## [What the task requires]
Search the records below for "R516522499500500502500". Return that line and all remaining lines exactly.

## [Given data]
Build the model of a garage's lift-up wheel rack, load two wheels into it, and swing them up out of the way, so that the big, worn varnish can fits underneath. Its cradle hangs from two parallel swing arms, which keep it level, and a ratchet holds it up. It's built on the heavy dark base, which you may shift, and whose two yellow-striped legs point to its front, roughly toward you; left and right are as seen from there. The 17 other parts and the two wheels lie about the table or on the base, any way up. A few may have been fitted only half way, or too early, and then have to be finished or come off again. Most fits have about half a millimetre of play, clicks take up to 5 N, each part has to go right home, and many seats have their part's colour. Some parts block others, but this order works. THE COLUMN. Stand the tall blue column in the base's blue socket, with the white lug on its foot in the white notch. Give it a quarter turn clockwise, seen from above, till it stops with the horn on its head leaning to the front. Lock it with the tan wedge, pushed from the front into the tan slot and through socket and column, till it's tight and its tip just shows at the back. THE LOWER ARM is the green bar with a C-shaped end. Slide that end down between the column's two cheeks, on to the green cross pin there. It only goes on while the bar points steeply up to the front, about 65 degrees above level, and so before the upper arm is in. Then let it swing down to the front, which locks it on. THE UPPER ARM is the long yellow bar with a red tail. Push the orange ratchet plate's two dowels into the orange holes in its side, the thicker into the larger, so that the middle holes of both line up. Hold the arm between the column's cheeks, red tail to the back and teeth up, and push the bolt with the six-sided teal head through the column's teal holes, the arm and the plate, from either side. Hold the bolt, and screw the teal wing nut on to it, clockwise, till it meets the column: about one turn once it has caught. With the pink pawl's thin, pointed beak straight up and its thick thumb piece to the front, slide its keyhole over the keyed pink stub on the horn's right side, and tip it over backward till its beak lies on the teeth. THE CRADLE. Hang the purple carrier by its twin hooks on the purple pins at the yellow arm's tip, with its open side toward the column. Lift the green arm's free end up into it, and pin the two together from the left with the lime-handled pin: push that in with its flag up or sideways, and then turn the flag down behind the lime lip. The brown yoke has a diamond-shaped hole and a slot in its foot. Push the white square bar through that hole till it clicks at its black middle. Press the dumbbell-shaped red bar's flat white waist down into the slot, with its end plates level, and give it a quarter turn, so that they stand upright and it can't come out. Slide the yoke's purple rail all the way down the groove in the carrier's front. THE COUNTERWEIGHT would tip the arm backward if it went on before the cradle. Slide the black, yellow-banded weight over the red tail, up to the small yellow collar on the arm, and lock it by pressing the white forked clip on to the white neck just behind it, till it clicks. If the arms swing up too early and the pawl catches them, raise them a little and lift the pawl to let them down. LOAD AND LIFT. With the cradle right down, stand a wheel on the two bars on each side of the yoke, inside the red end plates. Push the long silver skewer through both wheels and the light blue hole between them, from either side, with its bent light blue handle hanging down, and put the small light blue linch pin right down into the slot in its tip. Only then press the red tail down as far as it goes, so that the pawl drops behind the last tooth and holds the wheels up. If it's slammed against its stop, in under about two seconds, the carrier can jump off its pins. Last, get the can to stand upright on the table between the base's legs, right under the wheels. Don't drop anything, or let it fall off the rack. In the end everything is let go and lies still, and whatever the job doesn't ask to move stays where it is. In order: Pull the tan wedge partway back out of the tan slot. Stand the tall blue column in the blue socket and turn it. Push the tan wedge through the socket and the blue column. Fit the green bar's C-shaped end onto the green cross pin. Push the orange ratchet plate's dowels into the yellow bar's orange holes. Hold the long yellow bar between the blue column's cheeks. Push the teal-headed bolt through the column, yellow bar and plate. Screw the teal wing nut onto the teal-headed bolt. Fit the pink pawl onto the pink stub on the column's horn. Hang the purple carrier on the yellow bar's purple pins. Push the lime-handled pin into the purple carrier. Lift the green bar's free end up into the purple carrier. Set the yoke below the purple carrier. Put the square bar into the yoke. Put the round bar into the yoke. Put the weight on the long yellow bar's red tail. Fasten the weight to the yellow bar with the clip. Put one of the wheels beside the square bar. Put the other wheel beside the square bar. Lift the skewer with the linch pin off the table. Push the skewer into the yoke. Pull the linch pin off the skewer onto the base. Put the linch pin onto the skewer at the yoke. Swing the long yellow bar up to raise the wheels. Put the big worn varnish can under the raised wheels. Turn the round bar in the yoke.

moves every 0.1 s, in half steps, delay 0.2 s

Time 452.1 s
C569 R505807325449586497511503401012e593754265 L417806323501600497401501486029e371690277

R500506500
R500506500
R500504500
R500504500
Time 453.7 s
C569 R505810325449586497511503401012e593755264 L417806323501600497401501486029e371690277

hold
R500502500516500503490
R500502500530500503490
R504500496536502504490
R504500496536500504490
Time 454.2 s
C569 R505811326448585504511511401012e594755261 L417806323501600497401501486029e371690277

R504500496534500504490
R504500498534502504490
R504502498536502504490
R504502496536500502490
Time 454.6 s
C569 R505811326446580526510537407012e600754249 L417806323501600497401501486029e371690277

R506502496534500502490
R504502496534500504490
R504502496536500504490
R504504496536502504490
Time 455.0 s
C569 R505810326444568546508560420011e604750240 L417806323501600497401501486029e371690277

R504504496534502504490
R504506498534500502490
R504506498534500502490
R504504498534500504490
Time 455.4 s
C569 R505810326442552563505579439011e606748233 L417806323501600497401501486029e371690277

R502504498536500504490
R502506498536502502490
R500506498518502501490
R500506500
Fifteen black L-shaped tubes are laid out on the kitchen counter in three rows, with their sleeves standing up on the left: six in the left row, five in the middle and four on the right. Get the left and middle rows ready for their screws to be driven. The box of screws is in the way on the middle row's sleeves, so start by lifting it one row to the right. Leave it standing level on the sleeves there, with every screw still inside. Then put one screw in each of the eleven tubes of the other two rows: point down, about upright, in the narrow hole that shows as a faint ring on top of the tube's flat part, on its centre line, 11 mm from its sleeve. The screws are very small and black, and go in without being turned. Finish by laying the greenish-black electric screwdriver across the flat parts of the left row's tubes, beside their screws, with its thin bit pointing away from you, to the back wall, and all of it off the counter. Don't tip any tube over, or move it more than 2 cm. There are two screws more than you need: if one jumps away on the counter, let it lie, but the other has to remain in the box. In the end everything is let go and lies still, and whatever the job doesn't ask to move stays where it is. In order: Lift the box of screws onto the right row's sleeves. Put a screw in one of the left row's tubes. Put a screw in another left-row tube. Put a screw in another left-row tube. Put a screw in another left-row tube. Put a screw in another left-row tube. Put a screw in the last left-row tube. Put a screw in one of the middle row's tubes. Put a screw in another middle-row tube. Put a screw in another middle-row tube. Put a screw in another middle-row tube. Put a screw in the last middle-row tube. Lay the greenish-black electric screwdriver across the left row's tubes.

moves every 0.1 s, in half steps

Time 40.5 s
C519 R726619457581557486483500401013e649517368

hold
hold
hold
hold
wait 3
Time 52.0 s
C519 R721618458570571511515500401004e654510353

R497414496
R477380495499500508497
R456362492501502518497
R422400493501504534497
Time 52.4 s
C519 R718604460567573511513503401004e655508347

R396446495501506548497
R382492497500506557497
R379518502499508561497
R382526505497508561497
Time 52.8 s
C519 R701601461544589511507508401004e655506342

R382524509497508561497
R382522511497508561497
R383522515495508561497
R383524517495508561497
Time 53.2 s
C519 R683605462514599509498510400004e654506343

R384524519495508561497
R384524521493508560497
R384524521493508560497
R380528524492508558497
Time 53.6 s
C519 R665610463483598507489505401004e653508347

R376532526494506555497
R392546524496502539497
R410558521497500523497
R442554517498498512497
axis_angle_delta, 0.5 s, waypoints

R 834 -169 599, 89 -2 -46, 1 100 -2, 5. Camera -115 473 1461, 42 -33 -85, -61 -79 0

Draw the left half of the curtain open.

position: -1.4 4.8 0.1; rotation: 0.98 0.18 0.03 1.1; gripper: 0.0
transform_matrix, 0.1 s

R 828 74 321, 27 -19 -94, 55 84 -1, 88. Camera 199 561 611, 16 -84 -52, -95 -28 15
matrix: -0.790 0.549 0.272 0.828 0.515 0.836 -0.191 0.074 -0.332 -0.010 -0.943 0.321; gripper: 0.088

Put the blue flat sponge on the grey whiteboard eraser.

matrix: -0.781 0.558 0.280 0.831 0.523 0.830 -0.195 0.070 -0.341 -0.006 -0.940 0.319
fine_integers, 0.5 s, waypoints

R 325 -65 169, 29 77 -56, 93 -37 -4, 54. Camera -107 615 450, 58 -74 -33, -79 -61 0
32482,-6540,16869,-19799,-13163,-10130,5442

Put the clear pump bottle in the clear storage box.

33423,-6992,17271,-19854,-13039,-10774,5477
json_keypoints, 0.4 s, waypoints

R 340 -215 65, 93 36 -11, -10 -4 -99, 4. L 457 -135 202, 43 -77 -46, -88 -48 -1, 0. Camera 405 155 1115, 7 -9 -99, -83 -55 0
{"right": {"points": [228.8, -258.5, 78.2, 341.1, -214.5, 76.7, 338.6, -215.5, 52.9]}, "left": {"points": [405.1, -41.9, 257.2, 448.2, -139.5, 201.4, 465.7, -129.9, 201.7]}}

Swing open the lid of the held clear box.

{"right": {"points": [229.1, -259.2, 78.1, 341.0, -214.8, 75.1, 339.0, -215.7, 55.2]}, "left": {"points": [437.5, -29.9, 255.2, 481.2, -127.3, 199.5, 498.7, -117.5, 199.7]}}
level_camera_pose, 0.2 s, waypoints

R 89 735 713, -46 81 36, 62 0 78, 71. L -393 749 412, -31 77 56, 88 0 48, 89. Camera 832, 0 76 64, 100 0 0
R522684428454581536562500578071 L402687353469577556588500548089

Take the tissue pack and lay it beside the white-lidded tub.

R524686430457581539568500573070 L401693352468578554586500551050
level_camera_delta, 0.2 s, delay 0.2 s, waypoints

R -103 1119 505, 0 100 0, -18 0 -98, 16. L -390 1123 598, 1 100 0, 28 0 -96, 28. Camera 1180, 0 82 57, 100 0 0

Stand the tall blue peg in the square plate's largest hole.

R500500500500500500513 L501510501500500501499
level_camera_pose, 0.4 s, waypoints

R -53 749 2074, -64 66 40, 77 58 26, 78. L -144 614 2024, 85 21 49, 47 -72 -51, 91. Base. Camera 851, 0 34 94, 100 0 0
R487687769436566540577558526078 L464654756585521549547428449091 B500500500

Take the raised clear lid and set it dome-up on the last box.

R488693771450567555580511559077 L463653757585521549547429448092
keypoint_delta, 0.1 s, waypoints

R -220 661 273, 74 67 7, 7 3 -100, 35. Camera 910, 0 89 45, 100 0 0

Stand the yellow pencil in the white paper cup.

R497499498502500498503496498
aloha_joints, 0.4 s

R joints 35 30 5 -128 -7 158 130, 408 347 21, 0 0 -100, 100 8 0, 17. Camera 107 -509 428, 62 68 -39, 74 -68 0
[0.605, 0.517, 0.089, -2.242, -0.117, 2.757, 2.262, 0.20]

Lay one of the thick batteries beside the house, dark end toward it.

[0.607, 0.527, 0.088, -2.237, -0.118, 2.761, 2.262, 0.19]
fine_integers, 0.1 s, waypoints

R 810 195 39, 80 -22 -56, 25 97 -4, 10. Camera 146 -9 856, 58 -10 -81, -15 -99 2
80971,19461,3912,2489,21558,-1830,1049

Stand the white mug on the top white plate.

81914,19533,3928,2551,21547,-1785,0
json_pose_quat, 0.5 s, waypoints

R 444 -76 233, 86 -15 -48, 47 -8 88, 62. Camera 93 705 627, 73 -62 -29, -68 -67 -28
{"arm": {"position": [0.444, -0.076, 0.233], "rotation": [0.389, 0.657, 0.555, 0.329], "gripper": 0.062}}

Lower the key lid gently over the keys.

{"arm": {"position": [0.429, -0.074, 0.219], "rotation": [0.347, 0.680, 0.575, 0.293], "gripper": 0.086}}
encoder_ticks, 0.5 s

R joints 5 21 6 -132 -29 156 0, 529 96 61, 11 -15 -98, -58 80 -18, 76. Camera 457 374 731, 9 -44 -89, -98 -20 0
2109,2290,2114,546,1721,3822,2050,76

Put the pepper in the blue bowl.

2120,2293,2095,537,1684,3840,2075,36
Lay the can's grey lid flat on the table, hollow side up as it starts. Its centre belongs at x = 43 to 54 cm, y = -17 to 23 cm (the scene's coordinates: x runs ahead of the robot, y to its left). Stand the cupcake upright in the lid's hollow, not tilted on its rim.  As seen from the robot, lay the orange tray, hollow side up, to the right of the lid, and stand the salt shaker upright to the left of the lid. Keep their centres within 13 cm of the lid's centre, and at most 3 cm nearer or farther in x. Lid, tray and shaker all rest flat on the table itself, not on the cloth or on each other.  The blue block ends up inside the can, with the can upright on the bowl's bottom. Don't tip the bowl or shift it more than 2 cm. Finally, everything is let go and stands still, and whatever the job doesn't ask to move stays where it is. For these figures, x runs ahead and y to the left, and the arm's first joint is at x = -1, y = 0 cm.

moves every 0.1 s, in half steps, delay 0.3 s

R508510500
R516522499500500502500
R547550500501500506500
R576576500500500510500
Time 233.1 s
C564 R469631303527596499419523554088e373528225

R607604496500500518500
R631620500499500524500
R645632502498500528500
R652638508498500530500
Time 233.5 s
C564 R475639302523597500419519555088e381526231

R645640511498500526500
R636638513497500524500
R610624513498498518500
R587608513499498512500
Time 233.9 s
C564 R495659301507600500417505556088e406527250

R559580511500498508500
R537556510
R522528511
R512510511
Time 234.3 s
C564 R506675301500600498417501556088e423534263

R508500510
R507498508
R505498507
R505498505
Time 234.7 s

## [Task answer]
R516522499500500502500
R547550500501500506500
R576576500500500510500
Time 233.1 s
C564 R469631303527596499419523554088e373528225

R607604496500500518500
R631620500499500524500
R645632502498500528500
R652638508498500530500
Time 233.5 s
C564 R475639302523597500419519555088e381526231

R645640511498500526500
R636638513497500524500
R610624513498498518500
R587608513499498512500
Time 233.9 s
C564 R495659301507600500417505556088e406527250

R559580511500498508500
R537556510
R522528511
R512510511
Time 234.3 s
C564 R506675301500600498417501556088e423534263

R508500510
R507498508
R505498507
R505498505
Time 234.7 s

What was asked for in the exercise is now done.